Information Retrieval and Web Search Engine
A search engine hosted on Amazon Web Services to answer queries related to Polar data. This was done as part of a class project at USC.
1. We used Apache Nutch to crawl data from 3 NASA sites namely AMD, ACADIS and ADE. We developed algorithms to detect exact and near duplicates within the crawled documents and developed plugins for Apache Nutch based on the algorithms. We also used Apache Tika to extract metadata features about the documents and Selenium to crawl deep web.
2. We developed content based and link analysis algorithms similar to PageRank and HITS to index data into Apache Solr. Metadata features such as locations present in the document extracted using CLAVIN and date and time information was used in the indexing of documents.
3. We used libraries like D3, Banana dashboard and FacetView to allow users to look for information in the data indexed on Apache Solr.

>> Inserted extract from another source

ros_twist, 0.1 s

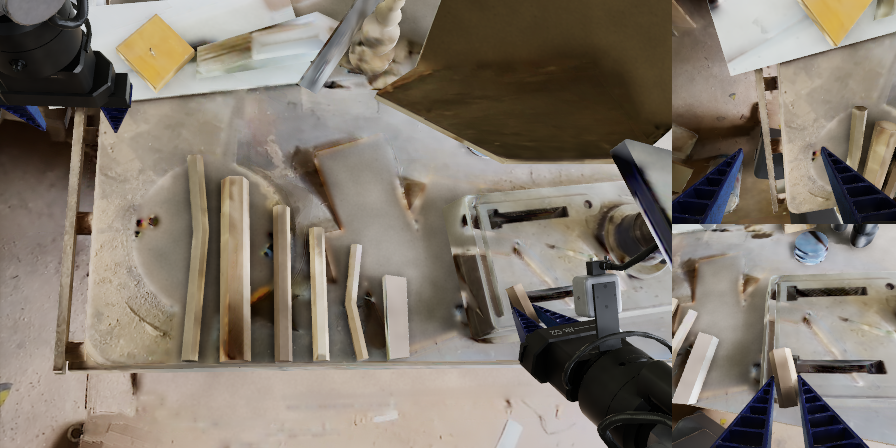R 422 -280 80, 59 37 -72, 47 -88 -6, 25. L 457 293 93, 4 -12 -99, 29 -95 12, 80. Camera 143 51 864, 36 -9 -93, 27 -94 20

Here’s a video about our search engine.
A problem solving intelligent agent written in C++ that is capable of playing a game called Riversi. I designed the heuristics for the game playing agent and implemented well known algorithms like iterative deepening with alpha beta pruning and minimax which enabled the agent to generate a game tree and decide the best possible move to make at different points in the game. The agent was able to reach the quarter finals in a class tournament where the class strength was about 300. More information about the agent can be found here.

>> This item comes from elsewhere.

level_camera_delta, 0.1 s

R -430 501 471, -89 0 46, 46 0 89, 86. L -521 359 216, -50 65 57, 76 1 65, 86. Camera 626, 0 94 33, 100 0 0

Quantifying Surprise in Text
According to Wikipedia, surprise is a brief mental and physiological state, a startle response, experienced by humans as the result of an unexpected event. Therefore, a world that is purely deterministic or predictable in real time for a given observer contains no surprises. In this project, we try to quantify surprise a user experiences when he reads tweets and based on the ‘wow’ factor predict if the tweet is going to trend on twitter. Check out the paper here.
Online Programming Contest Judge
A scalable framework written using django python that accepts code written by users, compiles and executes their programs and determines the validity of the programs by checking against a set of test cases. Along with the front end development, which involved working on the admin site, and the user site, I also worked on the algorithms that would handle grading of the users and other APIs that would improve the scalability of the framework. The code for the judge can be found here.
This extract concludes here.